ショパン国際コンクール・会場編―研究熱心な日本人参加者の皆さん
今回惜しくも第三次予選進出にはならなかったが、日本人参加者17名も健闘した。何名かは引き続きワルシャワに滞在し、他の参加者の演奏を熱心に聴いている姿が印象に残る。きっと多くのものを目と耳で感じ取っていることだろう。会場で見かけた3名のコメントをご紹介!
第二次予選進出した片田愛理さん。本番の合間には街を歩いたり、實川風さんや宮崎翔太さん達と一緒に他の参加者の演奏を聞いたり、ショパンの自筆譜が展示されている図書館に行ったり、ワルシャワの生活も満喫したよう。
「今回ショパンコンクールはファイナルまで聴く予定です。三次予選も聴きましたが、皆さんとても個性豊かで、これはショパンかな?という演奏もあるのですが、素晴らしく弾かれていたと思います。今後私自身も、どのようにアピールするかなど勉強していきたいと思います。ワルシャワの街は思ったより明るく感じますが、やはり昔色々あったんだなということを実感します。そういうこともショパンの音楽に生かすことができたら、と思っています。」
第一次予選で印象深いノクターン等を演奏した佐野隆哉さん。ファイナルまでしっかり見届ける真摯で研究熱心な姿勢は、今後必ず演奏・指導両面で生きてくるだろう。(上写真:前列左から2人目)
「ショパンコンクールは2回目ですが、実際に自分が弾いたり、他の参加者の演奏を聴いたりして、世界の演奏傾向や音楽の状況が変わっていくことを実感しました。これからも外の状況を注意深くアンテナを張って見守りたいと思います。今年パリ留学を終え、日本に完全帰国しました。これから演奏活動のみならず、教育活動にも携わることができたらと思っています。今年パリ、来年は日本で演奏会を予定しています。」
明るく情熱的な演奏が印象に残る渡辺友理さん。コンクール後はイタリアへ戻り、イモラ音楽院へ通う日々が待っている。
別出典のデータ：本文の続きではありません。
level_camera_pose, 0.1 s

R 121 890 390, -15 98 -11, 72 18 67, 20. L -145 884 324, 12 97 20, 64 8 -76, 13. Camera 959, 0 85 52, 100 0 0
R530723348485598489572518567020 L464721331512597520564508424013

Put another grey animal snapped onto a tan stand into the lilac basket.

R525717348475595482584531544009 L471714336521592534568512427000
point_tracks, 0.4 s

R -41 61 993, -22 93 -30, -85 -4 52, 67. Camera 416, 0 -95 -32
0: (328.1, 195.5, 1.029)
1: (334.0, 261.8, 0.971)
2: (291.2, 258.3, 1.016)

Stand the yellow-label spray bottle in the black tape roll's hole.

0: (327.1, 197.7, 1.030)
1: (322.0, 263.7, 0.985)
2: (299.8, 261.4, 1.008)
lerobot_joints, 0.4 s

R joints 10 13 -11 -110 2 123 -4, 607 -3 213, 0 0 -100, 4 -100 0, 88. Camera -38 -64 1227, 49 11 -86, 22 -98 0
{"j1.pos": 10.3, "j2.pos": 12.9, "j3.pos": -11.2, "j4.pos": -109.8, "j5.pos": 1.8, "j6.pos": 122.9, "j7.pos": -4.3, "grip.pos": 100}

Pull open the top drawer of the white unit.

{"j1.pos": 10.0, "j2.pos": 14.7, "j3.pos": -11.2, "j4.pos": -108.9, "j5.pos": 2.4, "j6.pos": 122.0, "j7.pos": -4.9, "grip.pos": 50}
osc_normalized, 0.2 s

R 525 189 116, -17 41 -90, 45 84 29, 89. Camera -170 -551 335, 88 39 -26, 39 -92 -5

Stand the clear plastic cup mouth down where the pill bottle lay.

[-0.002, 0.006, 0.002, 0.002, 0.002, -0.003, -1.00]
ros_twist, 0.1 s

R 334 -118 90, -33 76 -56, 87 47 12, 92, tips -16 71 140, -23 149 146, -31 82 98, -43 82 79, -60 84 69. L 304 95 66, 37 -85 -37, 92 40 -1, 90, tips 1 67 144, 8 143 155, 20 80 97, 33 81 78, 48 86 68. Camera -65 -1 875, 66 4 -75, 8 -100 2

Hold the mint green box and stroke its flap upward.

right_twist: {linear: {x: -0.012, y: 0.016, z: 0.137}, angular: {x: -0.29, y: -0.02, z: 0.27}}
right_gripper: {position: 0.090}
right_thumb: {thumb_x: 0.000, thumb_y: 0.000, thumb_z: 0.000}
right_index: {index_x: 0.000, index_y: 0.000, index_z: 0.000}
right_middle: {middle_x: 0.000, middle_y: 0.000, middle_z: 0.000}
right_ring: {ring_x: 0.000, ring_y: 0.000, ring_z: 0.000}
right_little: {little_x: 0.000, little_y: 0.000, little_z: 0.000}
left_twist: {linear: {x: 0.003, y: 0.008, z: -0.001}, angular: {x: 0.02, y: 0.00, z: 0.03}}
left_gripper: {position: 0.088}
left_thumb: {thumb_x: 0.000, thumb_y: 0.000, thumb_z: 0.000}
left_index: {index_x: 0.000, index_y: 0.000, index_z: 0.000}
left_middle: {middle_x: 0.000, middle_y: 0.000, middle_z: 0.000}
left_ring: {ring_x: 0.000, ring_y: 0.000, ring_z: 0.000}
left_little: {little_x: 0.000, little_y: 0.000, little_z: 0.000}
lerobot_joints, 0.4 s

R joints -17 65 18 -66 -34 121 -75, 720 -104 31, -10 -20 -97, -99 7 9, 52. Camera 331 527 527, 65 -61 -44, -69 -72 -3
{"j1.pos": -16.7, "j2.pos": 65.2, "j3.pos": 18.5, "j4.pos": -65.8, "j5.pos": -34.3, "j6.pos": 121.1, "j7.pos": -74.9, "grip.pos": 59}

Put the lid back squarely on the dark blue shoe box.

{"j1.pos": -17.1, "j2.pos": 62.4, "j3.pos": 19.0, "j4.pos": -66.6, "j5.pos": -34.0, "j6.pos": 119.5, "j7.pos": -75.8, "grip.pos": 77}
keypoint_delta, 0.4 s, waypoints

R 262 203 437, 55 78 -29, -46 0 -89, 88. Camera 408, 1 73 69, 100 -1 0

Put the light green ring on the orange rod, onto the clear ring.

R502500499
「昨日は思いがけずプリマ・ヴィスタ・カルテットとの共演のお話を頂いて嬉しかったです(※)。コンクールが終わって解放された気持ちで楽しく臨めました。会場はスタインウェイが置いてある150人程の綺麗なホールでした。第二バイオリンの方が愉快な方で、とても楽しく共演することができ、お客さんにも喜んで頂けたと思います。今日は1時間のソロリサイタルの依頼があり、Lochowという街で弾いてきます。ショパンの時代(1830年)に建てられた建造物の中のホールで弾けるそうです。」
- 10月15日参加者のための特別コンサートが開かれ、渡辺友理さんと永野光太郎さんが演奏、またゲストとしてナショナル・エディション普及で知られるピアニストの河合優子さんも出演した。